The road to the county seat was now pavement, smooth and hard. The five-kilometer ride was a breezy twenty-minute cruise.
Construction was exploding along the highway. The "Wenlan River Comprehensive Remediation Project," a cornerstone of the First Five-Year Plan, was in full swing. Thousands of laborers swarmed the riverbanks, digging dikes and hauling stone.
Liu San pedaled past sections where the riderbed had been exposed, the water diverted by cofferdams. Workers were dredging the channel to a depth of 1.5 meters, aiming to boost water storage and allow the passage of heavy barges.
"Make sure we have ample stocks of Bi Wenshen and Zhuge Marching Powder," Liu San muttered to himself, recalling Shi Niaoren's directive about heatstroke prevention.
"They mock TCM all day long, but the moment an epidemic looms, who do they come crying to?" Liu San felt a surge of resentment. In the Health Department, he was the odd man out. Drs. Shi and Ai, with their Western degrees, treated him like a witch doctor. The irony was that Liu San himself was skeptical of mystical Five Elements theory—his degree was in pharmacology. Yet, in the face of their arrogance, he found himself forced into the role of TCM's defender.
Still, job security was job security. As long as the modern pharmaceutical lines were bottlenecked, the colony ran on his herbal patent medicines. His influence was growing by the day.
He arrived at the county town's west gate. The ragged, shifty-eyed yamen runners of the past were gone, replaced by strapping local militia in crisp uniforms, holding standard-issue spears. A full infantry company of the Transmigrator Army was garrisoned within the walls.
The town itself had been transformed. The Civil Affairs Committee had launched a "Patriotic Health Campaign," clearing tons of accumulated garbage, dredging the sewers, and spraying disinfectant until the streets reeked of chlorine. For the first time in history, the roads in Lingao County didn't turn into cesspools when it rained.
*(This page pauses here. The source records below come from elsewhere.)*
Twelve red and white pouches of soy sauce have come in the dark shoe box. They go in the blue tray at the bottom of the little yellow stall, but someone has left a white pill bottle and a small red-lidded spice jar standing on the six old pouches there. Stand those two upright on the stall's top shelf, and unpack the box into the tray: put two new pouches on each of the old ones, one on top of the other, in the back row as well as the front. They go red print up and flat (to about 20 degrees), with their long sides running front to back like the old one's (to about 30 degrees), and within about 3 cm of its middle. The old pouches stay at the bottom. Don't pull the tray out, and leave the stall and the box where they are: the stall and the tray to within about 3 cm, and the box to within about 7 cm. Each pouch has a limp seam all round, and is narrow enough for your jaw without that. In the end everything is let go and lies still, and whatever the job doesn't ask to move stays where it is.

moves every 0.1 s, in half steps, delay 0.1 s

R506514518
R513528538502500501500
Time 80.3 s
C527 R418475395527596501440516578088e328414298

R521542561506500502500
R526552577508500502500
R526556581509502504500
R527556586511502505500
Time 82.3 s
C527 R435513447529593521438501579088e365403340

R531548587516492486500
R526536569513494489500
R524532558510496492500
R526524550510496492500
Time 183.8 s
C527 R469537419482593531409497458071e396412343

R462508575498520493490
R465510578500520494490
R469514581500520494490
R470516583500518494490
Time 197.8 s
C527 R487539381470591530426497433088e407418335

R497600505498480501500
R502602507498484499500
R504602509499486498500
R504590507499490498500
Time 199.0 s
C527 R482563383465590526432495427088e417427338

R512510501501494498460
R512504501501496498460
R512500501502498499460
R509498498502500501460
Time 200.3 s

The "Lingao Patrol Squad"—a front for the fledgling police force—had swept the streets of vagrants and beggars, shipping them off to the quarantine camps for "purification" and labor reassignment.
Liu San breathed in the relatively clean air. "Not a bad place to spend a few nights," he mused.
Yang Shixiang was surprised by the late visit—the city gates were about to close—but his welcome was warm.
"I'm imposing on you for a few days, brother," Liu San said with a pained smile.
"My home is your home," Yang Shixiang said instantly, asking no questions. He ushered Liu San into a guest courtyard attached to his outer study.
It was a marked step up from a hospital cot. The room was elegant, appointed with rosewood furniture and antiques. Two young shop boys were immediately assigned to attend to him, preparing a hot bath and laying out fresh clothes.
After bathing, Liu San exchanged the requisite courtesies with the Yang family matriarchs. Once the ritual etiquette was satisfied, Yang Shixiang ordered a banquet table set up in the study.
Surrounded by good wine, fine food, and deferential servants, Liu San finally relaxed. Here, at least, he was a master.